Adding to the problem was the flotation of large amounts of previously non-tradable state shares.
In the past few days, more than a dozen A-share companies announced that their shares were unloaded by majority shareholders, who are largely provincial governments. Among them were Sany Heavy Machinery, Citic Securities, ZTE Corp and Lu Zhou Lao Jao, which completed the share reform in mid-2005.
To win support for the share reform, state authorities had promised not to sell state shares for at least 18 months. About 26 billion yuan worth of state shares were available for sale in the market last month as the lock-up period expired. A further 40 billion yuan will be free to be sold this month.
For probably the first time since the mainland's stock markets were established in 1990, the precipitous drop roiled global markets and helped push the Dow Jones Industrial Average in New York down as much as 4.3 per cent at one point.

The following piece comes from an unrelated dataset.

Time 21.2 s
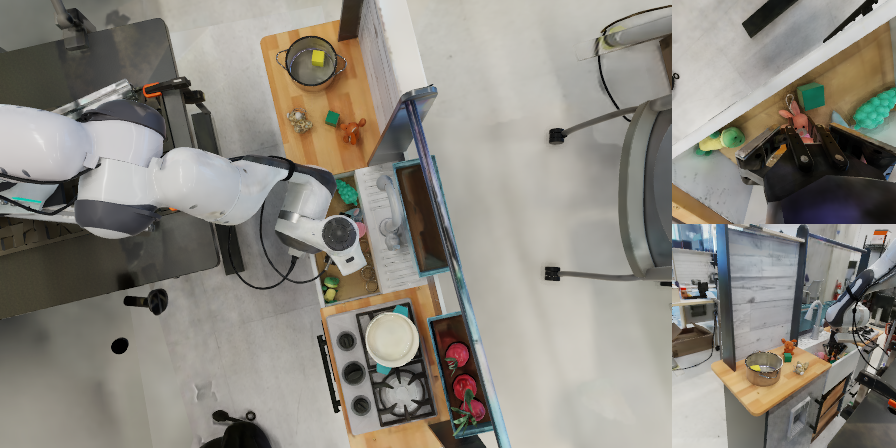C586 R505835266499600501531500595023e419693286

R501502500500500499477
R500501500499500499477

'It is truly bizarre to see the Shanghai market affecting the world like this,' Standard Chartered economist Stephen Green said. 'Basically, it was the straw that broke the camel's back, coming as it did after bearish comments from [former Federal Reserve chief] Alan Greenspan, a string of bad news out of the US and worries over Iran. Ironically, nothing really changed in China and sentiment is still strong and fundamentally bullish.'
Markets across the region continued to decline yesterday, with the Hang Seng Index falling 2.46 per cent, the Nikkei-225 Index dropping 2.85 per cent, the Korea Composite Index dipping 2.56 per cent and Mumbai's Sensex Index slipping 4.01 per cent.
Meanwhile, the last of the 116 companies listed on the Shenzhen small and medium enterprises board finished reporting their earnings for last year yesterday, posting an average 25.16 per cent rise in profits on the back of a 30.13 per cent jump in revenue.
Another boost for the market was provided by the news that small and medium-sized insurers will be allowed to start investing in stocks by appointing trustees.